To look into mol2 files and aromatic heterocycles, I decided I should use
VEHICLe
http://chembl.blogspot.com/2010/04/vehicle-virtual-exploratory.html
Using the file downloaded from there with 24,867 smiles, I decided to look
into the preservation of canonical smiles when going through mol2 format.
$ tail -n +2 VEHICLe.csv | cut -f 2 -d ',' | ./bin/obabel -ismi -ocan | awk
'{print $1}' | tee VEHICLe.can | ./bin/obabel -ican -omol2 | tee
VEHICLe.mol2| ./bin/obabel -imol2 -ocan | awk '{print $1}' >
VEHICLe_roundtripped.can
Then, count the number of times the canonical smiles was changed by going
through the mol2 format
paste VEHICLe.can VEHICLe_roundtripped.can | awk '$1 != $2 | wc -l
Results for three versions of openbabel:
2.3.1 : 1,468
2.3.2 : 21,786
master: 21,933 (88.2% failure rate)
The intermediate mol2 files in all three cases are identical, so this major
regression is isolated to converting mol2 -> canonical smiles
Just to make sure it was not in writing canonical smiles, I did another
test:
don't convert formats, instead do -ican -ocan to just go through openbabel
internal representation.
For all three versions, this test resulted in 1,522 cases of the canonical
smiles being changed. In 2.3.1, all 1,468 cases with changes going through
mol2 are among the 1,522 that change when you just read and write canonical
smiles. This suggests to me that these 1,468 errors should be blamed on
other parts of openbabel.
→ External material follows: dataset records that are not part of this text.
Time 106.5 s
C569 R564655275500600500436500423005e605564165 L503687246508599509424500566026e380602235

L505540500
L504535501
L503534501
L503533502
Briefly looking at some of these cases, it
appears they have lost their aromaticity in the can->mol2 transition.
Since the behavior of directly going can->can did not change in between
versions, nor did the intermediate mol2 files during can->mol2->can, the
increase in failures by 20,000 (out of a set of ~25,000 aromatic
heterocycles) is likely due to changes in the mol2 reader.
-David
On Wed, Oct 9, 2013 at 8:34 AM, David Hall <li...@cowsandmilk.net> wrote:
> Hi all,
>
> I just wanted to mention a bug I filed this morning:
>
> https://sourceforge.net/p/openbabel/bugs/897/
>
> Basically this patch to the mol2 reader:
>
> https://github.com/openbabel/openbabel/commit/097636fd7cdba1c842d27a80ccab809c558d0b98#diff-d6e9941b72192e2ba1a2d244948450ae
>
> breaks aromaticity for 1,5,6,7-Tetrahydro-4-indolone. That said, it does
> fix aromaticity for pyridinium, which was its purpose.
>
> Any help or insight into fixing would be appreciated.
>
> Thanks,
> David
>
------------------------------------------------------------------------------
October Webinars: Code for Performance
Free Intel webinars can help you accelerate application performance.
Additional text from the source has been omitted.